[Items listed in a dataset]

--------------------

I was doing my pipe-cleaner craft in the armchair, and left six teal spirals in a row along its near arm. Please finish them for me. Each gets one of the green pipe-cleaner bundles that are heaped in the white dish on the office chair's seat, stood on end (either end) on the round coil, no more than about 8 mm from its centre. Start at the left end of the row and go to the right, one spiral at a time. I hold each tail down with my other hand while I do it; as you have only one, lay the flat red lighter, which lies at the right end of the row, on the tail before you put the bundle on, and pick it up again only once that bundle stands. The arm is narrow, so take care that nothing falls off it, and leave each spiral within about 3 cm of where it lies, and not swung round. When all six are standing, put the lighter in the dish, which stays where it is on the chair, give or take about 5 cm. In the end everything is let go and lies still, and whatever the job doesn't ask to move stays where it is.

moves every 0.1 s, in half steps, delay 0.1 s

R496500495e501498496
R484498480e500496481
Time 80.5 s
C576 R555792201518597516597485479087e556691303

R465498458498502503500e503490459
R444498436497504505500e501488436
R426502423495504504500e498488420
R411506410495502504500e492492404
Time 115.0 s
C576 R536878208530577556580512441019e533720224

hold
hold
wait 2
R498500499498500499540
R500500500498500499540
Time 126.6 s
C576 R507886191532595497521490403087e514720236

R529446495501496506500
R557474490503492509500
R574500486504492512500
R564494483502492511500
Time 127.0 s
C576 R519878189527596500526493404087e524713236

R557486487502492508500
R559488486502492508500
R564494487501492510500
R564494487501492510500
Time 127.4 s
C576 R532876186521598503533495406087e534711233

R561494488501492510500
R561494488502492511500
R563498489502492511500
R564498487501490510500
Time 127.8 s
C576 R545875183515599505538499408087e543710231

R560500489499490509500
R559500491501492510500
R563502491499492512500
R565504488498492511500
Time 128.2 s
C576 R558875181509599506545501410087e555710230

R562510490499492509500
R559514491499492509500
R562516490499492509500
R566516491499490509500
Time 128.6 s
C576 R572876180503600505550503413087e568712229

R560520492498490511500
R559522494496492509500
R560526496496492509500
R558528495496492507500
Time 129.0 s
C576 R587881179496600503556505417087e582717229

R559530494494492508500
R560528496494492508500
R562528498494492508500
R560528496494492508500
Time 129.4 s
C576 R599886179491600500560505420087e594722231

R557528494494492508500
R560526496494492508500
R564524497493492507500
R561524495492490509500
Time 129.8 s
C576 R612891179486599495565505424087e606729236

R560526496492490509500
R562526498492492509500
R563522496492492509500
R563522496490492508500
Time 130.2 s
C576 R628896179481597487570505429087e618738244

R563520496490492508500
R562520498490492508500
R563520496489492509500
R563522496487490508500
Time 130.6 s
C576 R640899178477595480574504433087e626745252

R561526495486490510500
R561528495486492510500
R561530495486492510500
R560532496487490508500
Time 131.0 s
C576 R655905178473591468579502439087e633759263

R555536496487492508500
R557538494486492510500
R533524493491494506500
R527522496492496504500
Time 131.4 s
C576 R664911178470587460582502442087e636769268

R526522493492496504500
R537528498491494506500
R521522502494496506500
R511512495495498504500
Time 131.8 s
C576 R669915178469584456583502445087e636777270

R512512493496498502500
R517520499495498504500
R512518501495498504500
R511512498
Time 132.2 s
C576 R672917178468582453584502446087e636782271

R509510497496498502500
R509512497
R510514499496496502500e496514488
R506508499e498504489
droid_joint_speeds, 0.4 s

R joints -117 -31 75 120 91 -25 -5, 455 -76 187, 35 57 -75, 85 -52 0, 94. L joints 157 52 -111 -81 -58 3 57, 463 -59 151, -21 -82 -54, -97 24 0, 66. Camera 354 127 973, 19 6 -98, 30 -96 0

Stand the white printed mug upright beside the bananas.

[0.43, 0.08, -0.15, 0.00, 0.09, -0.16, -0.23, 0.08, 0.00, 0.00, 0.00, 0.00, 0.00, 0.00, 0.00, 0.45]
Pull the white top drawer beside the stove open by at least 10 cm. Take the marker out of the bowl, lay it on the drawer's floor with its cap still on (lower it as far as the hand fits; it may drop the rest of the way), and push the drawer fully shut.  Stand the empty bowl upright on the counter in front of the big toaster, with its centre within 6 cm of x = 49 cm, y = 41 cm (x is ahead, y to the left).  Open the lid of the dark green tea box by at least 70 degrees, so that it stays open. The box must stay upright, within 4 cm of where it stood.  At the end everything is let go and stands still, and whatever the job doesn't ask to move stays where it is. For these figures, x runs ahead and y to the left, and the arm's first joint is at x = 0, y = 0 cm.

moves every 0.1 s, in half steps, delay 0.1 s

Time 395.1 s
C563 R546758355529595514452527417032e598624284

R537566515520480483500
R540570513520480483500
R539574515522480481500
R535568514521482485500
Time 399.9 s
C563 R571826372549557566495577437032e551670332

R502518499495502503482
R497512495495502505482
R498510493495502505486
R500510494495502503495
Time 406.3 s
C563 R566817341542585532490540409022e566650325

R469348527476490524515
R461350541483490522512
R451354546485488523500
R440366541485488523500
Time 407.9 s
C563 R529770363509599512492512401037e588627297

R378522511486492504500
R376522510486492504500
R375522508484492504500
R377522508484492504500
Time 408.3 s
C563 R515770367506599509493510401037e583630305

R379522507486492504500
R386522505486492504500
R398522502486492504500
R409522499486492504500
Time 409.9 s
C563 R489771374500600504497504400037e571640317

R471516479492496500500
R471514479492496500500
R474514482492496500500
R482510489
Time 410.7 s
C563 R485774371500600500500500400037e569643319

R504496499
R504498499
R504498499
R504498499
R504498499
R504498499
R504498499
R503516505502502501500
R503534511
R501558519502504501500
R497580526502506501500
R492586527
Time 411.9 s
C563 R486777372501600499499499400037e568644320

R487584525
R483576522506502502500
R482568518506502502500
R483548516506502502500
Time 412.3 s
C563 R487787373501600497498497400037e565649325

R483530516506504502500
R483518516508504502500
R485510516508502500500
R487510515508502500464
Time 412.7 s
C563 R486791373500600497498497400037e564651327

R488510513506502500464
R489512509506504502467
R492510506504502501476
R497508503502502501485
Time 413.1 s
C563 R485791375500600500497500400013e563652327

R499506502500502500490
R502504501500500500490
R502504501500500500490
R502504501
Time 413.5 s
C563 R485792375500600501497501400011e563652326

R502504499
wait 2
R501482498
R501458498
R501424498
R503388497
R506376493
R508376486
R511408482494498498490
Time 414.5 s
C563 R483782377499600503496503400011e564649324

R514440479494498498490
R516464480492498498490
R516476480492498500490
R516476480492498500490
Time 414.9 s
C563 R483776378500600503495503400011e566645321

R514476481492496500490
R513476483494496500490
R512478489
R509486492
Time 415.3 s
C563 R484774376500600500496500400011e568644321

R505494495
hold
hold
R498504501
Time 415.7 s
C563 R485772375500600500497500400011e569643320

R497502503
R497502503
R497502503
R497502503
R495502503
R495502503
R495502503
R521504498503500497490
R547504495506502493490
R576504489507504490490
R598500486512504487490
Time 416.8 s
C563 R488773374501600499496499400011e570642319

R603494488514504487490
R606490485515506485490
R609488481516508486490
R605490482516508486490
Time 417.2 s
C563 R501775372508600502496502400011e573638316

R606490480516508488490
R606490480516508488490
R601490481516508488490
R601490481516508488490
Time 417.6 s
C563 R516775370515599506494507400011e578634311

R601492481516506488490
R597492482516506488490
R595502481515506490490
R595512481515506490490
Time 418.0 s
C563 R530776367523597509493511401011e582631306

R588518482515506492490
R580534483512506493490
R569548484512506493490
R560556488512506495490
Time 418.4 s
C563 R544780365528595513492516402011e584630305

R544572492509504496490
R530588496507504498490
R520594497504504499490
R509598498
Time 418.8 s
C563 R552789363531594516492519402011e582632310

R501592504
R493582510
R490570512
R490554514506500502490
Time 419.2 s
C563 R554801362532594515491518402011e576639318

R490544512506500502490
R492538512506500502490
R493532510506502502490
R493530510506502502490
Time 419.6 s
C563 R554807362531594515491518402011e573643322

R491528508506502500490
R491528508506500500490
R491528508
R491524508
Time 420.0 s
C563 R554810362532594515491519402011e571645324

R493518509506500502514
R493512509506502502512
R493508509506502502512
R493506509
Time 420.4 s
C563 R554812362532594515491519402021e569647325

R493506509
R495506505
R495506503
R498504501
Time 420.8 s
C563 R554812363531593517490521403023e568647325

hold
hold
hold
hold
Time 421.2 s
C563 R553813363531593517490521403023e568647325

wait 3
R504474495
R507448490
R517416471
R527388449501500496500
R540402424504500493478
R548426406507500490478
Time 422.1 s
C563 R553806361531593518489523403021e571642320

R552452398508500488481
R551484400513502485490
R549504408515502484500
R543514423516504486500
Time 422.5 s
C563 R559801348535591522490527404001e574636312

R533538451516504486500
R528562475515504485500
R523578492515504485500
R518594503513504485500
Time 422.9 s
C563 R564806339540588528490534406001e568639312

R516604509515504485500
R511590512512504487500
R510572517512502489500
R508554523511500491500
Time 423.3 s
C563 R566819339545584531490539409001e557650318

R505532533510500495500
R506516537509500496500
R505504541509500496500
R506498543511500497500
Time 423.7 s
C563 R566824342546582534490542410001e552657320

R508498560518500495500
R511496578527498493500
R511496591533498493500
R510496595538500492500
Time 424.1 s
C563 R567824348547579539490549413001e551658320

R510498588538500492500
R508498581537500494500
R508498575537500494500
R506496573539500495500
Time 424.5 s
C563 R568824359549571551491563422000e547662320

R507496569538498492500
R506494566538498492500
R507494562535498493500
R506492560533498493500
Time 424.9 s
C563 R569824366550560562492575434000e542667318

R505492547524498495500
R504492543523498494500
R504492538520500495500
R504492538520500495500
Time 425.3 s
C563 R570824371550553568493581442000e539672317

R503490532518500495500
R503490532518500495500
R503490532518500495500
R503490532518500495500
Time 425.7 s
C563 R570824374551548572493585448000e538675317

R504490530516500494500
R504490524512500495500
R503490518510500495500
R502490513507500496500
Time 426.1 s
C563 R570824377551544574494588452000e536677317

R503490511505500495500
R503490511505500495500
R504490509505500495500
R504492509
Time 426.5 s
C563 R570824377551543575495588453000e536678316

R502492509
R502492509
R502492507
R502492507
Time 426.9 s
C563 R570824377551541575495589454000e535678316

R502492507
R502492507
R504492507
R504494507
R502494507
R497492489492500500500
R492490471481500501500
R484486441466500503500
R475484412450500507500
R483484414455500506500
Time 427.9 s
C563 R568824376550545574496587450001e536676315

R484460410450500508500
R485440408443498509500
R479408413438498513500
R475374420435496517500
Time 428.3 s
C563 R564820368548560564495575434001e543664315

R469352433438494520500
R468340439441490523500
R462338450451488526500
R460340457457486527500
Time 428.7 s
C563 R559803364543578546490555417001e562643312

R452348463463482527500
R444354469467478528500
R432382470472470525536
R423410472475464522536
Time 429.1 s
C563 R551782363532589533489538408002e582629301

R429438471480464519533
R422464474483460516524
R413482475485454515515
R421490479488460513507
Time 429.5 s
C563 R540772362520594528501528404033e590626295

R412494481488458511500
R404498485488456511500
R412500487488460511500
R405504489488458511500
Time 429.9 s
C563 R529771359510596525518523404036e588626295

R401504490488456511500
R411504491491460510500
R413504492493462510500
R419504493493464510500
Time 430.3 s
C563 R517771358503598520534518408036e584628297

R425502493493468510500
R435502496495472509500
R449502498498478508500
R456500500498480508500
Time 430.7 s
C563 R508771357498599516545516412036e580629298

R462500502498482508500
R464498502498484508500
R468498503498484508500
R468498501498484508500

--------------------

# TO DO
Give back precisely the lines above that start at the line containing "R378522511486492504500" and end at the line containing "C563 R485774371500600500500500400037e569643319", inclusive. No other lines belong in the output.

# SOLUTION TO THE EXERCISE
R378522511486492504500
R376522510486492504500
R375522508484492504500
R377522508484492504500
Time 408.3 s
C563 R515770367506599509493510401037e583630305

R379522507486492504500
R386522505486492504500
R398522502486492504500
R409522499486492504500
Time 409.9 s
C563 R489771374500600504497504400037e571640317

R471516479492496500500
R471514479492496500500
R474514482492496500500
R482510489
Time 410.7 s
C563 R485774371500600500500500400037e569643319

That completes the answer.